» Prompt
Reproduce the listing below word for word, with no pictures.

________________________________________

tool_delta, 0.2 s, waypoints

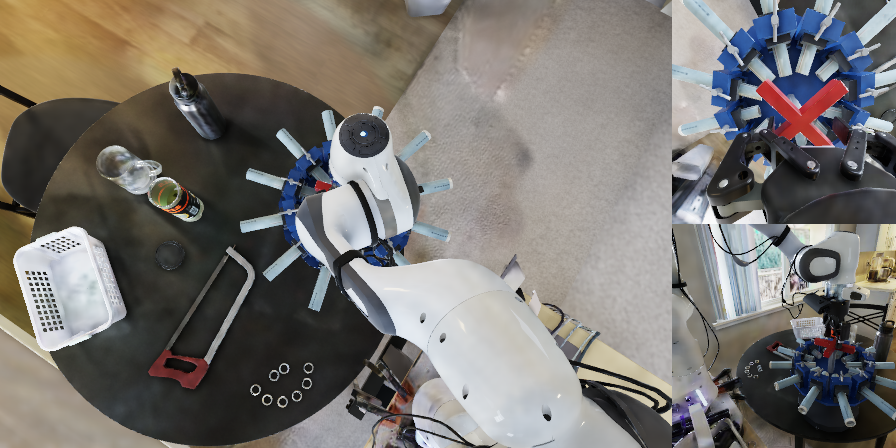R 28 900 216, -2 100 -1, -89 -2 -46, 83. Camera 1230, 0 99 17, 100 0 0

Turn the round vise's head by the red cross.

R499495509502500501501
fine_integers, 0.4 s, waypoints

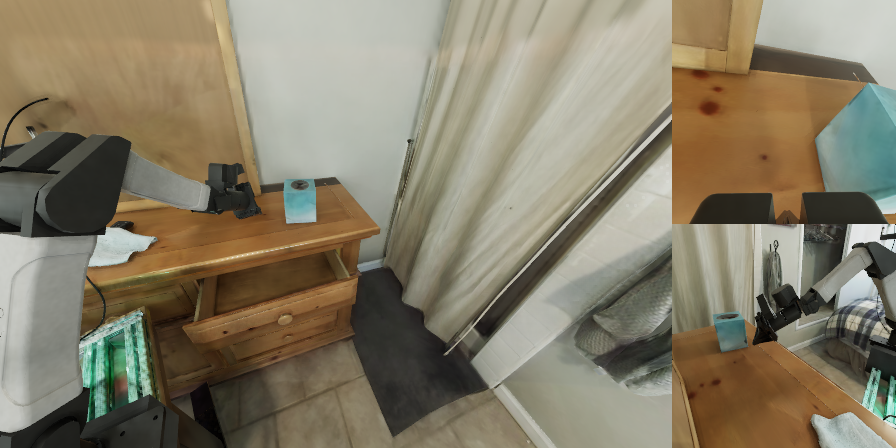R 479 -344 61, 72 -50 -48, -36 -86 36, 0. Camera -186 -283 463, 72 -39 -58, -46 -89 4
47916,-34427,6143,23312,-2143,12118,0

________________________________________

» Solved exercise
tool_delta, 0.2 s, waypoints

R 28 900 216, -2 100 -1, -89 -2 -46, 83. Camera 1230, 0 99 17, 100 0 0

Turn the round vise's head by the red cross.

R499495509502500501501
fine_integers, 0.4 s, waypoints

R 479 -344 61, 72 -50 -48, -36 -86 36, 0. Camera -186 -283 463, 72 -39 -58, -46 -89 4
47916,-34427,6143,23312,-2143,12118,0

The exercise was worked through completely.